El nuevo proyecto supone consolidar esa experiencia piloto y avanzar hacia un modelo comunitario «estable, evaluable y transferible». Para ello, la Dirección de Diversidad, Convivencia y Solidaridad Intergeneracional ha contratado, a través de Home Care Lab, cooperativa perteneciente al Grupo SSI, la figura de una conectora comunitaria, que será la encargada de impulsar y coordinar el proceso en el municipio.

La asistencia técnica incluye la coordinación y gestión del proyecto, la colaboración con los recursos locales, la intervención comunitaria, la dinamización de un espacio de encuentro y la sistematización y transferencia de los resultados.

«Queremos que Laguardia sea un referente, pero no una excepción», ha señalado Melgosa, añadiendo que quieren «convertir lo aprendido aquí en conocimiento útil para Rioja Alavesa y para otros municipios de Euskadi». «Que vivir en un pueblo no signifique tener menos oportunidades para relacionarse, participar, recibir apoyo o desarrollar un proyecto de vida plena», ha dicho.

La consejera ha defendido la necesidad de poner en valor las fortalezas propias del medio rural, como la proximidad, el conocimiento mutuo, la participación vecinal y el compromiso de sus asociaciones y recursos públicos.

«El medio rural no debe contemplarse únicamente desde sus dificultades, sino desde su enorme capacidad para crear comunidad, innovar y cuidar. Las respuestas no pueden diseñarse siempre desde una mirada urbana para ser trasladadas después a nuestros pueblos. Deben construirse desde el territorio, con las personas que viven en él y aprovechando todo el capital comunitario que ya existe», ha afirmado.

Acompañamiento individual y activación comunitaria

Entre junio y diciembre se desarrollará un proceso comunitario con perspectiva intergeneracional, de ciclo vital e interseccional. Durante este periodo se continuará identificando y acompañando a personas que deseen reforzar o ampliar su red social, realizando un seguimiento personalizado y favoreciendo su participación en la vida comunitaria.

Las actuaciones individuales combinarán visitas, seguimiento telefónico, participación en espacios comunitarios y conexión con los recursos sociales y sanitarios existentes. También se identificarán referentes vecinales y redes informales capaces de acompañar y favorecer la participación de las personas que puedan estar atravesando situaciones de aislamiento.

Paralelamente, se desarrollarán actividades grupales como ejercicio físico adaptado, talleres de memoria y utilización del teléfono móvil, charlas saludables, propuestas culturales, actividades musicales, paseos saludables, cine comunitario, encuentros interculturales y acciones de bienestar emocional.

La intervención no se limitará a las personas mayores. Según los datos de Eustat de 2025, la población de Guardia es de 1.544 habitantes. De todas ellas 244 personas tienen entre 0 y 19 años, 933 personas tienen entre 20 y 64 años y la edad de 367 habitantes es de 65 años o mayor.

La intervención incorporará una perspectiva de ciclo vital, intergeneracional e interseccional, entendiendo que la soledad no deseada puede aparecer en diferentes momentos de la vida y verse condicionada por factores como la edad, el género, la salud, el origen, la situación económica o el territorio en el que se reside.

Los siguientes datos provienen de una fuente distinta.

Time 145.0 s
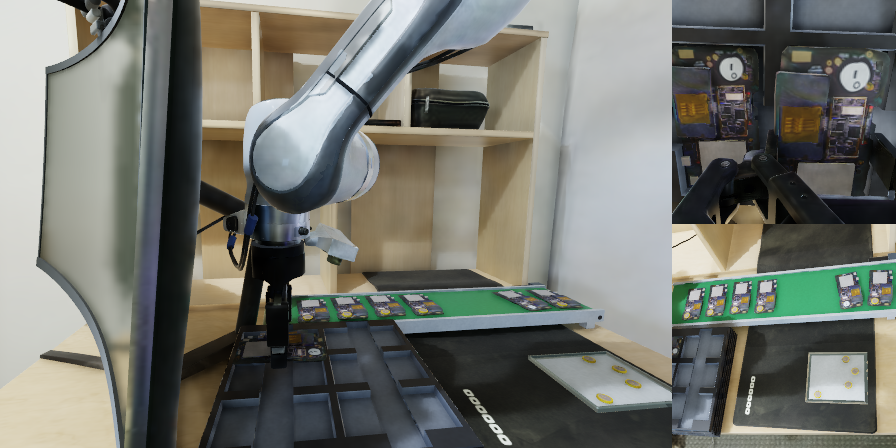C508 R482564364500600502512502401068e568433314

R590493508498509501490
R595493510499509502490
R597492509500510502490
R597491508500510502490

Un espacio para encontrarse y participar

Una de las principales novedades será el diseño y dinamización de un espacio de encuentro «intergeneracional, accesible, seguro y acogedor», en cuya definición participarán las propias personas usuarias. No se plantea únicamente como un lugar físico, sino como un espacio de relaciones, participación y corresponsabilidad que permita compartir conocimientos, generar confianza y crear vínculos entre personas de distintas edades, procedencias y circunstancias vitales. 

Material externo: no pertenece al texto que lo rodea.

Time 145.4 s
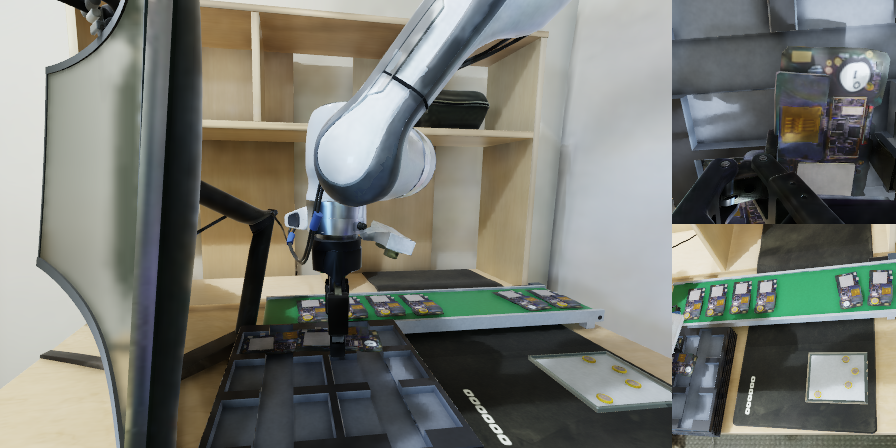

El alcalde de Guardia, Raúl García Ezquerro, ha destacado que «este proyecto nace y crece en el propio municipio, gracias a la colaboración de las asociaciones, los servicios profesionales, las entidades y las vecinas y vecinos». 

«En nuestros pueblos sabemos que la cercanía es una fortaleza, pero también debemos estar atentos a aquellas personas que pueden ir quedándose al margen de la vida comunitaria. La respuesta tiene que ser colectiva: detectar, escuchar, acompañar y facilitar que cada persona vuelva a sentirse parte activa de Laguardia», ha añadido.